El Peso De La Culpa
- Автор: Джордж Элизабет
- Язык: испанский
- Жанр: Другие детективы
Электронная книга - «El Peso De La Culpa». Краткое содержание книги:
Los turnos de comida del domingo habían terminado, pero le informaron que podían prepararle una ensalada de jamón fría y patatas rellenas, siempre que no fuera muy exigente con el relleno de las patatas. Dijo que no lo era, y pidió ambos platos.
No obstante, cuando tuvo la comida delante, comprobó que no tenía tanta hambre como pensaba.
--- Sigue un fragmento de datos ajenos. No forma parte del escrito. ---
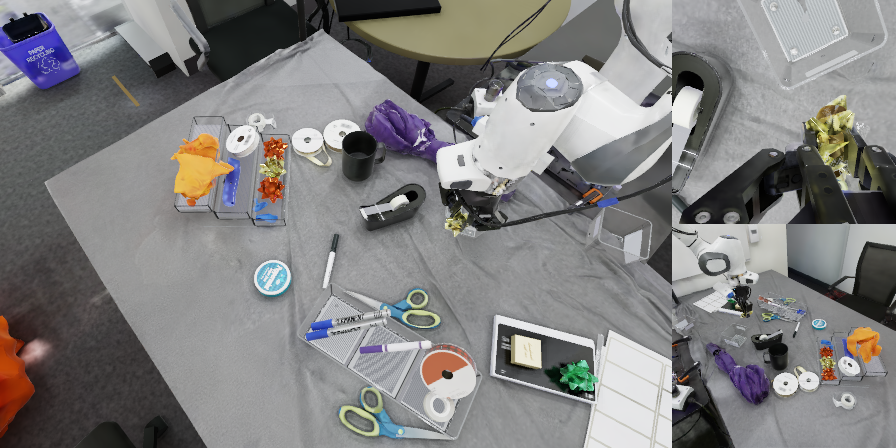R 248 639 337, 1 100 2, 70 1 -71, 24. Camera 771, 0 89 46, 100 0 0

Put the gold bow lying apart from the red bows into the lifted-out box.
Pinchó la patata rebozada de cheddar, pero cuando se llevó el tenedor a la boca, su lengua se estremeció ante la idea de tener que tragar algo, masticado o no. Bajó el tenedor y cogió la cerveza. Emborracharse todavía constituía una opción.
Quería creerles, no porque fueran capaces de ofrecerle la más mínima prueba que apoyara sus declaraciones, sino porque no quería creer otra cosa. Los policías se pasaban al otro bando de vez en cuando, y solo un idiota lo negaría. Birmingham, Guildford y Bridgewater eran solo tres de los lugares relacionados con números (seis, cuatro y cuatro respectivamente), en referencia a los acusados mediante pruebas amañadas, palizas en las salas de interrogatorios y confesiones ficticias con firmas falsificadas. Cada condena había sido el resultado de fechorías policiales, y no había excusas para ningún caso. Por consiguiente, había policías malos, tanto si se les tildaba de excesivamente entusiastas, absolutamente tendenciosos, totalmente corruptos, o demasiado indolentes a la hora de hacer su trabajo.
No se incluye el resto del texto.